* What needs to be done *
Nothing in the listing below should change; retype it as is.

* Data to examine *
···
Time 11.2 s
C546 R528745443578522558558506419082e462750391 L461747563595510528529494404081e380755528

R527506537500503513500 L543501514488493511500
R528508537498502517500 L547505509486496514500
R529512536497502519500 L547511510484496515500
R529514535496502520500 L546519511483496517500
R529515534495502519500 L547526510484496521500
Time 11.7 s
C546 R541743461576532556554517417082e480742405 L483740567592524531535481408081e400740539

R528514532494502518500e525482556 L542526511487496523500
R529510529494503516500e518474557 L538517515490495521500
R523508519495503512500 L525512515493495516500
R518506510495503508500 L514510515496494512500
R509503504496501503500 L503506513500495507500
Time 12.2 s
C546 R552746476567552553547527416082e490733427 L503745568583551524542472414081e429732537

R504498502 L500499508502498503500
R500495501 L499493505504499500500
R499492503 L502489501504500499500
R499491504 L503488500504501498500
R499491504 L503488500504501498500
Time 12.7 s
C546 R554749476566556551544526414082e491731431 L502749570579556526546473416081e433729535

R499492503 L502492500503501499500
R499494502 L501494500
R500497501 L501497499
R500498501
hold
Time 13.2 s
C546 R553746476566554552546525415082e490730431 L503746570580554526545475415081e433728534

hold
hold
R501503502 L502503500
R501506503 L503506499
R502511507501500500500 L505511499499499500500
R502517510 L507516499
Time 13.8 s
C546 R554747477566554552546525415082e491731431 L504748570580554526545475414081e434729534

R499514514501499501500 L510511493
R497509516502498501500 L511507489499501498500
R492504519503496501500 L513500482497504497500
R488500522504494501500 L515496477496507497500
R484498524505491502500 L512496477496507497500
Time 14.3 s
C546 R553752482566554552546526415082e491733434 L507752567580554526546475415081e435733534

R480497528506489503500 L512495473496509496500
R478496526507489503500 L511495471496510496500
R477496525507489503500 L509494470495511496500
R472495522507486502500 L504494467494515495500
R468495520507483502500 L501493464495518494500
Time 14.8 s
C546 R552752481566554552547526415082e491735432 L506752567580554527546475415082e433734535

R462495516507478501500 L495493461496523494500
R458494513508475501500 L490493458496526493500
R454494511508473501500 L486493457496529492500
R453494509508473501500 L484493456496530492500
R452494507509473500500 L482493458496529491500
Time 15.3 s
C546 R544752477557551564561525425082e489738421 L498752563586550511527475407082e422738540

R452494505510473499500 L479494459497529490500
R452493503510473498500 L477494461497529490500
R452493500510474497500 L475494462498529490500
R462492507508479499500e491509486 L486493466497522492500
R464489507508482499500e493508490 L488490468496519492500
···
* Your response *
Time 11.2 s
C546 R528745443578522558558506419082e462750391 L461747563595510528529494404081e380755528

R527506537500503513500 L543501514488493511500
R528508537498502517500 L547505509486496514500
R529512536497502519500 L547511510484496515500
R529514535496502520500 L546519511483496517500
R529515534495502519500 L547526510484496521500
Time 11.7 s
C546 R541743461576532556554517417082e480742405 L483740567592524531535481408081e400740539

R528514532494502518500e525482556 L542526511487496523500
R529510529494503516500e518474557 L538517515490495521500
R523508519495503512500 L525512515493495516500
R518506510495503508500 L514510515496494512500
R509503504496501503500 L503506513500495507500
Time 12.2 s
C546 R552746476567552553547527416082e490733427 L503745568583551524542472414081e429732537

R504498502 L500499508502498503500
R500495501 L499493505504499500500
R499492503 L502489501504500499500
R499491504 L503488500504501498500
R499491504 L503488500504501498500
Time 12.7 s
C546 R554749476566556551544526414082e491731431 L502749570579556526546473416081e433729535

R499492503 L502492500503501499500
R499494502 L501494500
R500497501 L501497499
R500498501
hold
Time 13.2 s
C546 R553746476566554552546525415082e490730431 L503746570580554526545475415081e433728534

hold
hold
R501503502 L502503500
R501506503 L503506499
R502511507501500500500 L505511499499499500500
R502517510 L507516499
Time 13.8 s
C546 R554747477566554552546525415082e491731431 L504748570580554526545475414081e434729534

R499514514501499501500 L510511493
R497509516502498501500 L511507489499501498500
R492504519503496501500 L513500482497504497500
R488500522504494501500 L515496477496507497500
R484498524505491502500 L512496477496507497500
Time 14.3 s
C546 R553752482566554552546526415082e491733434 L507752567580554526546475415081e435733534

R480497528506489503500 L512495473496509496500
R478496526507489503500 L511495471496510496500
R477496525507489503500 L509494470495511496500
R472495522507486502500 L504494467494515495500
R468495520507483502500 L501493464495518494500
Time 14.8 s
C546 R552752481566554552547526415082e491735432 L506752567580554527546475415082e433734535

R462495516507478501500 L495493461496523494500
R458494513508475501500 L490493458496526493500
R454494511508473501500 L486493457496529492500
R453494509508473501500 L484493456496530492500
R452494507509473500500 L482493458496529491500
Time 15.3 s
C546 R544752477557551564561525425082e489738421 L498752563586550511527475407082e422738540

R452494505510473499500 L479494459497529490500
R452493503510473498500 L477494461497529490500
R452493500510474497500 L475494462498529490500
R462492507508479499500e491509486 L486493466497522492500
R464489507508482499500e493508490 L488490468496519492500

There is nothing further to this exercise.